Wednesday, January 24, 2007

No ‘historic’ label for flood project

Officials eye plan to keep work moving in 2007

By DAVID RYAN
Register Staff Writer

Flood control officials announced disappointing news Tuesday, but they say they have found a silver lining for the nine year-old project.

Flood project officials said they failed in their recent effort to get federal officials to label the project one of national significance — a designation that would have loosened federal purse strings.

But a financial maneuver may free up money to keep construction going downtown and lay the groundwork for improvements along Napa Creek and the Napa River Oxbow.

U.S. Army Corps of Engineers officials are looking over a proposed change in the agreement between their agency and the Napa County Flood Control and Water Conservation District the would allow the district to take money it is obligated to pay in yearly installments and advance it in a lump sum instead.

This would gather about $6.5 million for the 2007 construction season, allowing heavy equipment to remain in Napa and avoid having to break down the construction camp and burden taxpayers with the cost of rebuilding it again.

“Mobilization and demobilization, that’s a very costly endeavor and obviously it slows down your construction,” said Heather Stanton, local project manager.

The project has faced continual funding setbacks from the federal government, making a projected 2011 end date wishful thinking.
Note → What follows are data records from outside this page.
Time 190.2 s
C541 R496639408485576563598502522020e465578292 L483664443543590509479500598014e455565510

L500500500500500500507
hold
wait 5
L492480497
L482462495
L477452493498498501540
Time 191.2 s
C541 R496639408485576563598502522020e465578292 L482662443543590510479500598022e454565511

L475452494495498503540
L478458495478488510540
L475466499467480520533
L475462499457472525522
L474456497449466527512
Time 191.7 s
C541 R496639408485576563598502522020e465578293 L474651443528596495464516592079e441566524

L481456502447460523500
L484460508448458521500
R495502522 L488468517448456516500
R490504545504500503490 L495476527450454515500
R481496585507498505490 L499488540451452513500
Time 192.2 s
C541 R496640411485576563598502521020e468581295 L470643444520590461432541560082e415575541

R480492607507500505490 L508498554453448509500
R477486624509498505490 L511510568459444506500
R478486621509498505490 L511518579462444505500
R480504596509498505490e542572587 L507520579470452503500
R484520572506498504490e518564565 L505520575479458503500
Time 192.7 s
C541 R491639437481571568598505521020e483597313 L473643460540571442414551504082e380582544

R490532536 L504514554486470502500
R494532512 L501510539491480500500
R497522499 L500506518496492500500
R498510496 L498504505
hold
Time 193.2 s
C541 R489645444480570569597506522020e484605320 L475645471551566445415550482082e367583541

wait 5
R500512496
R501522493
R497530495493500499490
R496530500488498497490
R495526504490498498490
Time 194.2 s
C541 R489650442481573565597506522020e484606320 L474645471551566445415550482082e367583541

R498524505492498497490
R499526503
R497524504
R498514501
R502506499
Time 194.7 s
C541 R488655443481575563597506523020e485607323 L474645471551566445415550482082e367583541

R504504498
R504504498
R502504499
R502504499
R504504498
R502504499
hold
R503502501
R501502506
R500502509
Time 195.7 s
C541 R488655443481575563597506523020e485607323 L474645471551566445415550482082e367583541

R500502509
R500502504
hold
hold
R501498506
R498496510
Stanton said within six months the district — with the help of the Corps of Engineers — will come up with an updated schedule. That’s become something of a tradition with a project that was originally sold to Measure A voters in 1998 as something that would be finished by 2007.
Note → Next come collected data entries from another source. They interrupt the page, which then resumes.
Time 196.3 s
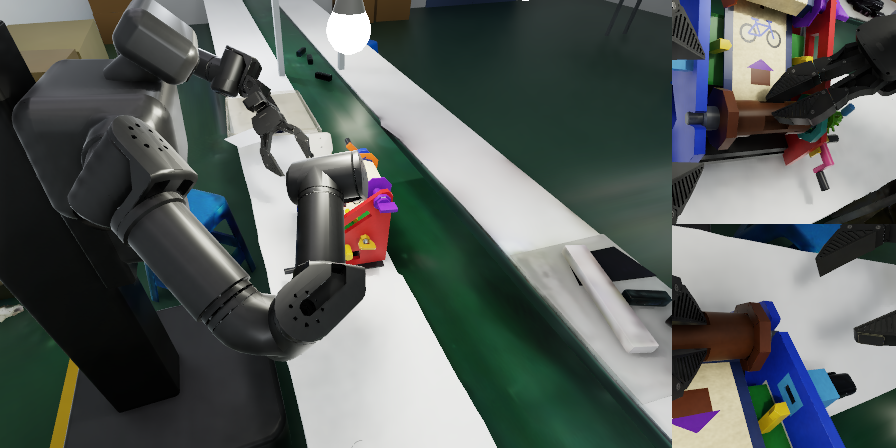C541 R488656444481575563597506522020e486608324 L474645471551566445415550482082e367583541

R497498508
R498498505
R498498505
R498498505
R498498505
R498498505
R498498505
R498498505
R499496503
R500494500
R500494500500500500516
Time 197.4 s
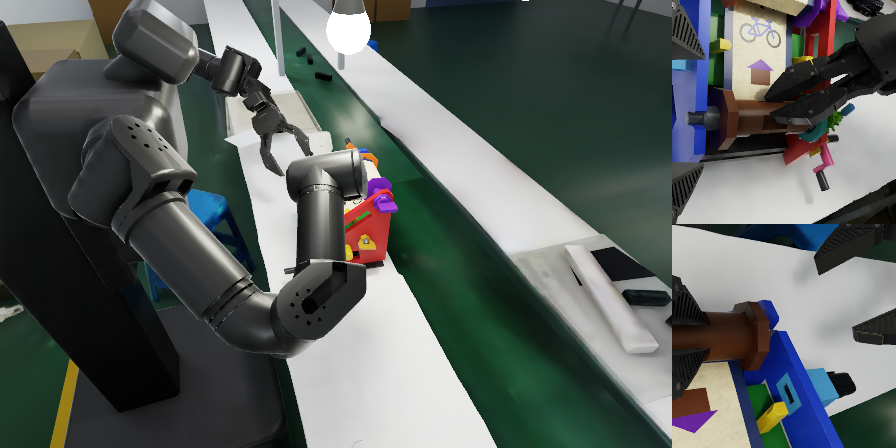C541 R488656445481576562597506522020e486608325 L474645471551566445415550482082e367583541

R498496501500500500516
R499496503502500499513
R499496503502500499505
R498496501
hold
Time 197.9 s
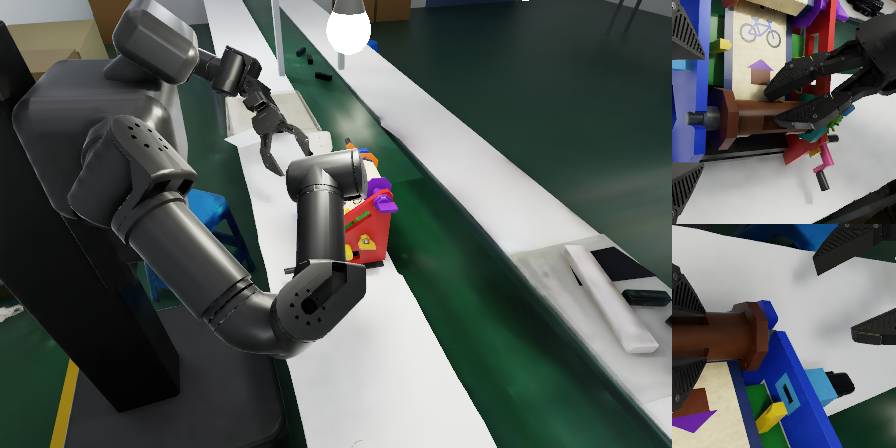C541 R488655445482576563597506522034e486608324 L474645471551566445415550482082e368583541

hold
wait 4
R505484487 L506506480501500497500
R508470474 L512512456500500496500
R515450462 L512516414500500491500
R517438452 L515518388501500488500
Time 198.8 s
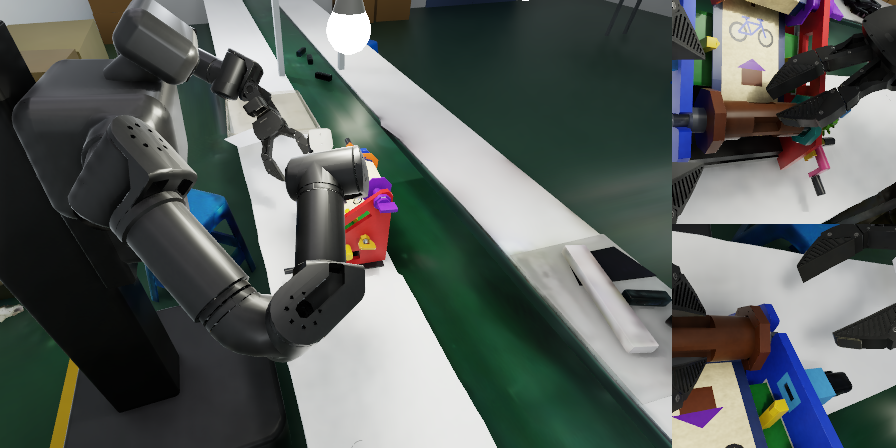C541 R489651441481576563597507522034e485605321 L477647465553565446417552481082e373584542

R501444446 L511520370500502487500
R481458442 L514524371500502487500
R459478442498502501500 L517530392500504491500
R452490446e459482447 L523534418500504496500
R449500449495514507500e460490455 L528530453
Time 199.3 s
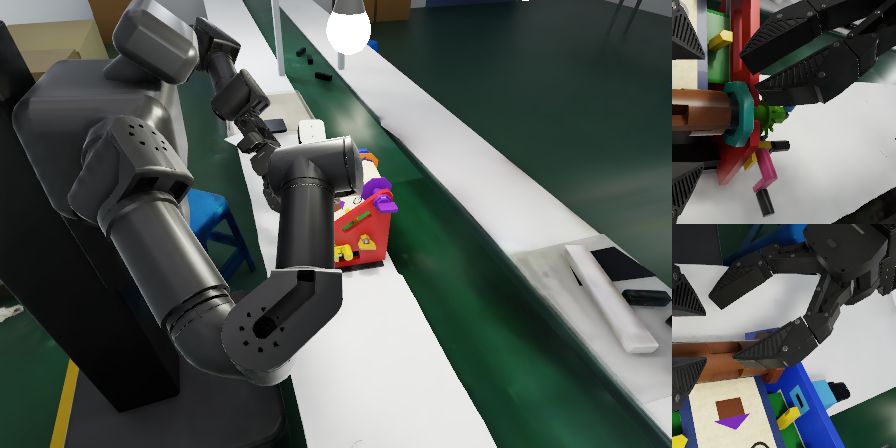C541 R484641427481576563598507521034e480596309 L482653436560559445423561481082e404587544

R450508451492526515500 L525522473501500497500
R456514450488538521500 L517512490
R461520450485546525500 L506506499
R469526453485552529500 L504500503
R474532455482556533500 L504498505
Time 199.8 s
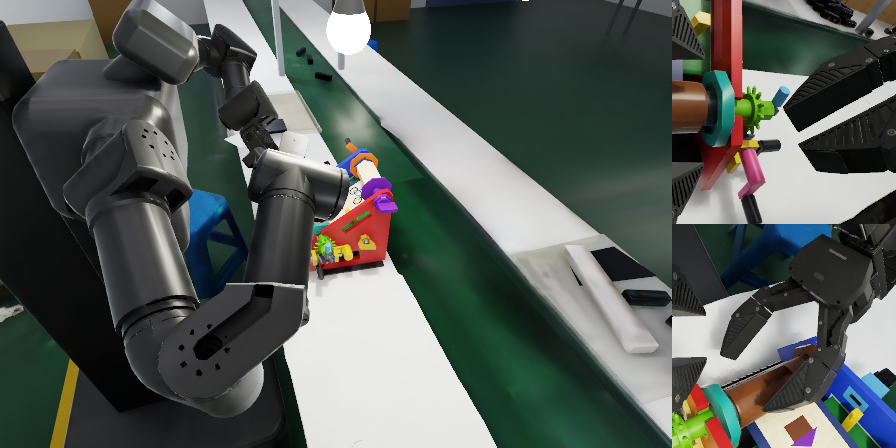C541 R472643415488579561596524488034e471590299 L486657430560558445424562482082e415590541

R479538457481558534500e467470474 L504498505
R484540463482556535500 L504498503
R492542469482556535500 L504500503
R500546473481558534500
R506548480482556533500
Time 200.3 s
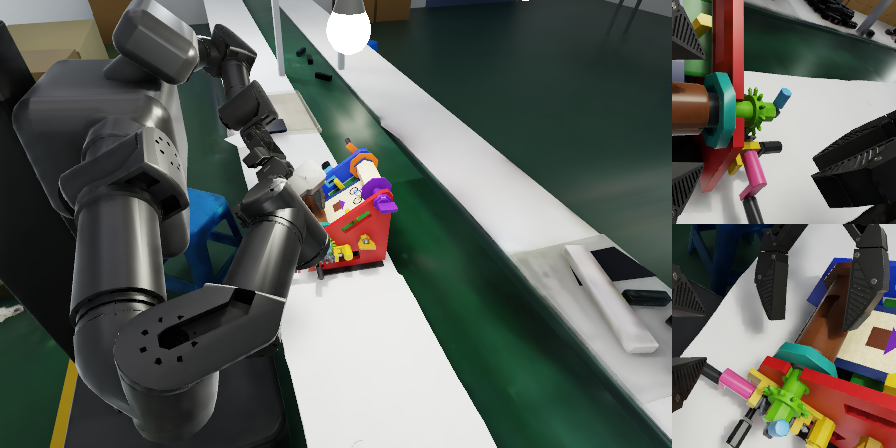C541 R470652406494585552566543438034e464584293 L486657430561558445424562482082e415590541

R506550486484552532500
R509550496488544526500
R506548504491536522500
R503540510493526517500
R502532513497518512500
But flood officials are doing everything in their own power to keep the project from falling further behind.

For example, if the flood district can advance the $6.5 million to keep construction going on downtown flood defenses along the river from the Hatt building to the First Street Bridge, that places the project in a more favorable position to use whatever federal money comes this year to handle engineering work for the Wine Train tracks and the Oxbow bypass channel.
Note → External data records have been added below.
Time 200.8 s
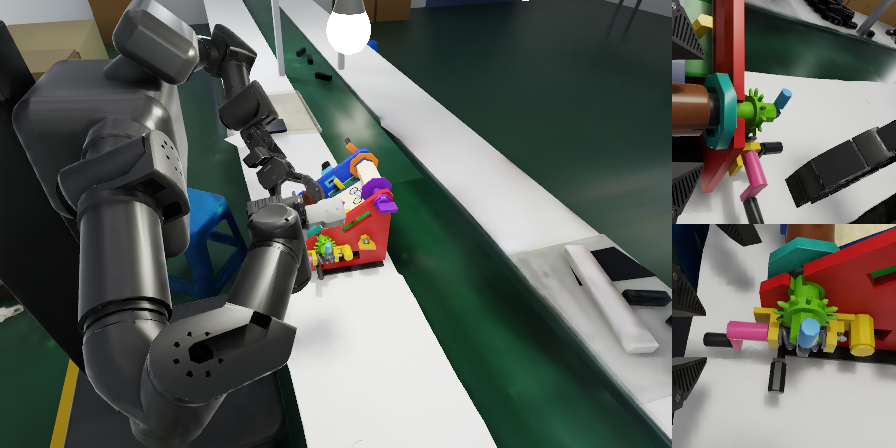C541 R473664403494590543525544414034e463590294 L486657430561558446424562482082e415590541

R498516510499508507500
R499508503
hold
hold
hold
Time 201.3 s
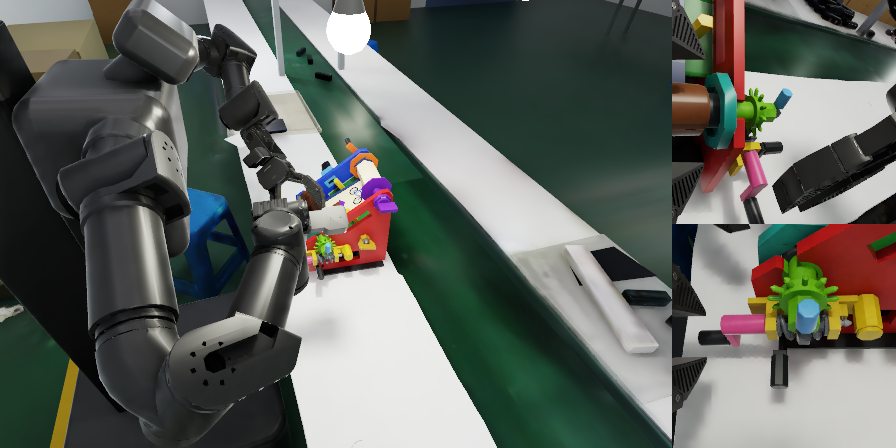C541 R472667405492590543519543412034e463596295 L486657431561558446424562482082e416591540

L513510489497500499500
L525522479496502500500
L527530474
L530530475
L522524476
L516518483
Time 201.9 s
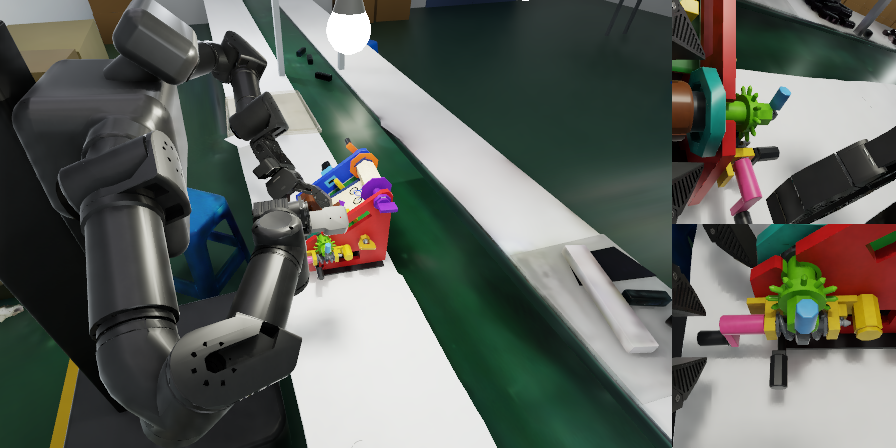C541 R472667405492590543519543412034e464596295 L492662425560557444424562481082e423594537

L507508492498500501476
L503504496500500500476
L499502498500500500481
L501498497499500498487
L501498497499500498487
More importantly for residents in the Napa Creek area, it also sets the flood project in a better position to use federal money to build flood defenses along that waterway.

One thing flood district officials want to make clear is the advance money is not a loan, Napa County Supervisor Bill Dodd said, but a tactic to keep the ball rolling.

“When you have to tear down construction sites and then build them back up again it costs a lot of money,” he said. “Ultimately, this was seen as a way to save the taxpayers money.”

In the meantime Stanton said the flood project’s environmental benefits still make it a candidate for national significance in the next fiscal year. There are nine projects of national significance, including the Florida Everglades and various harbors.

“We will keep pounding at it,” Stanton said. “We believe because this project embodies the future of what flood projects should be — that includes restoration — that it should jump over the hurdles.”